During what was the 2017 Easter weekend for most of the world, North Koreans celebrated the “Day of the Sun”. It was the 105th birthday of the country’s late founding leader and “eternal president” Kim Il-sung (1912-1994). The Conversation

Thousands of soldiers, military vehicles and, most notably, various ballistic missiles were paraded for the inspection of current supreme leader Kim Jong-Un (Kim Il-sung’s grandson).

But it wasn’t the parade that signalled North Korea’s belligerence; numerous other countries hold military parades to mark some significant occasion or another.

Instead, what was clearly aggressive was the presentation of a mock-up video of the country’s ballistic missiles destroying an American city during a national musical performance.

This video is the most visceral expression yet of Pyongyang’s intentions. Its telecast was likely timed to coincide with the expected arrival of the US Navy’s aircraft carrier, the USS Carl Vinson, and its accompanying fleet of warships in Korean waters.

Inching closer

On April 8, US President Donald Trump and other American officials told the media that the Carl Vinson had been ordered to make its way towards the Korean peninsula. The likely plan was to demonstrate American resolve in managing the crisis that North Korea’s nuclear weapons program has created.

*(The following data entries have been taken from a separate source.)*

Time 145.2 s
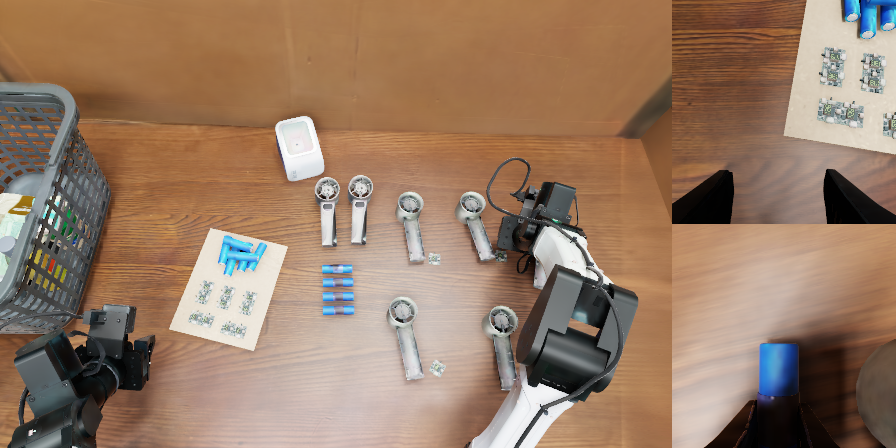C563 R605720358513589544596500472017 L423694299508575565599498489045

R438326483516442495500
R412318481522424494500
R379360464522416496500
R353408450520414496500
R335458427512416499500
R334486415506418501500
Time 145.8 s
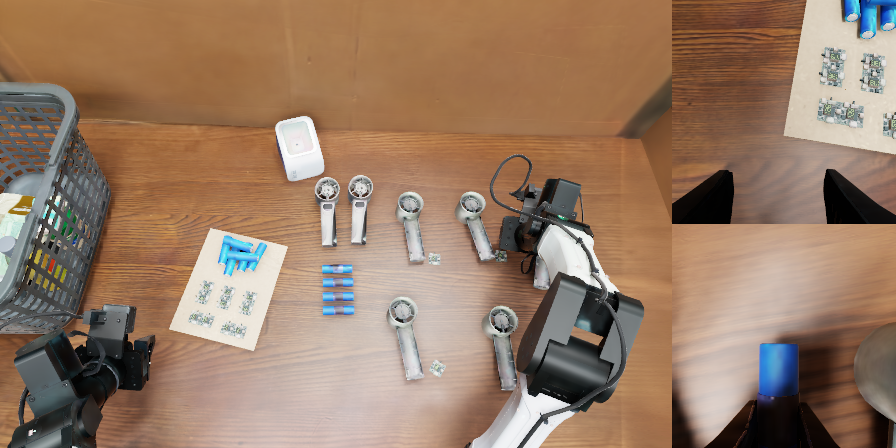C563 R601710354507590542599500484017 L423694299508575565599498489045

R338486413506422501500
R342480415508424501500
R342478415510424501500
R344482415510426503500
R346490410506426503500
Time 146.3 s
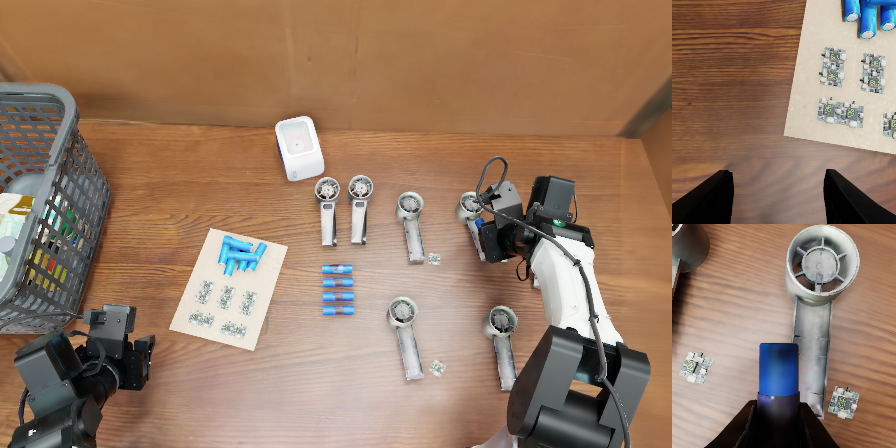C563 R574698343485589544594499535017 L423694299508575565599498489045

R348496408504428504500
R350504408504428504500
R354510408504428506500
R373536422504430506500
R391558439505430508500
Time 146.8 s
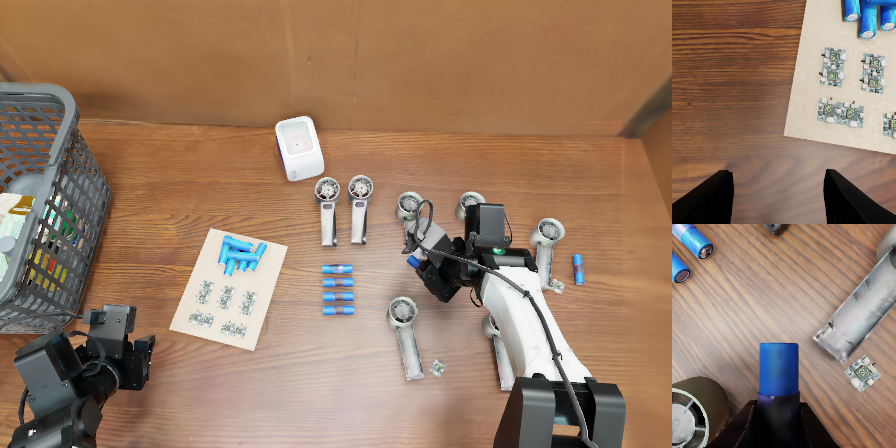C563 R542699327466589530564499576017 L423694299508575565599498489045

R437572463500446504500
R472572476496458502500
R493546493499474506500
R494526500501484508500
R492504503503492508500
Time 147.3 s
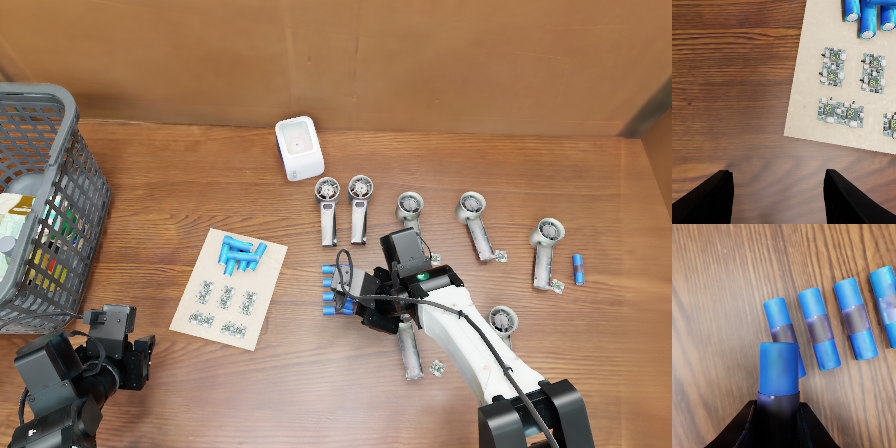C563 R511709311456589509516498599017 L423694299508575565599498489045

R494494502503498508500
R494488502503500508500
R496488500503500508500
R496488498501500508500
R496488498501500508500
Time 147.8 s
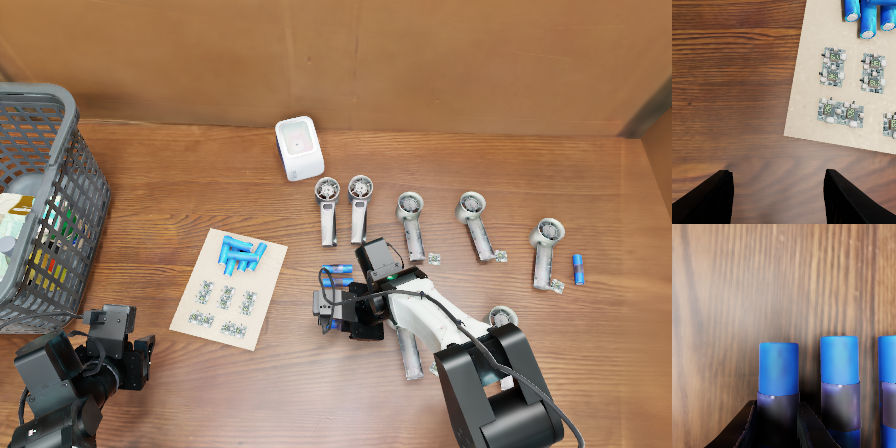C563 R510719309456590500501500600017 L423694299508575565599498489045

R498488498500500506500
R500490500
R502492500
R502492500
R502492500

Subsequent revelations that the warship was actually heading south for exercises with the Australian Navy at the time showed a series of blunders in internal communication. But the fact that the Carl Vinson has arrived off Korean waters two weeks later does not change the prospect of a military conflict between North Korea and the United States.

The key question is whether North Korea does have nuclear weapons that it can readily use against the United States and its regional allies, South Korea and Japan. It’s still unlikely North Korea has the current capability to launch a nuclear-tipped intercontinental ballistic missile that can destroy an American city.

North Korea’s scientists have yet to master the technology to build missiles that can traverse this distance and to construct warheads that can survive re-entry into the Earth’s atmosphere after space flight.

But years of testing has allowed North Korea to inch closer to getting right the extremely demanding science of building and launching viable intercontinental nuclear weapons. And this is why the United States is against further testing, to the point that the Trump administration seems serious about justifying pre-emptive strikes on the basis of further nuclear and missile tests.

What is of immediate concern is that previous tests have led to North Korea being able to achieve the relatively easier requirements of building workable medium-range ballistic missiles, with small enough warheads, to strike American bases in South Korea and Japan. These have about 80,000 US military personnel in total.

Approaching catastrophe

North Korea may already have as many 20 nuclear warheads that are small enough to be carried on its Nodong (or Rodong-1) medium-range missiles that can reach these bases. And the Trump administration seems to not want to risk the lives of American soldiers by assuming that North Korea doesn’t already have this nuclear capability.

The cost of that mistake would be the lives of not just 80,000 American military personnel but also countless South Korean and Japanese lives as well. In fact, a North Korean nuclear attack, which will likely develop into war, can be expected to create a humanitarian, environmental and economic catastrophe that will set back the international community.

This is what’s immediately at stake for everyone. And it explains why the United States is putting pressure on China, as an ally of North Korea, to influence it to stop its nuclear weapons program.

But if China and other countries fail to stop North Korea building nuclear weapons, the United States will feel pressured to use military force to destroy whatever nuclear weapons and ballistic missiles sites it can locate by satellite surveillance.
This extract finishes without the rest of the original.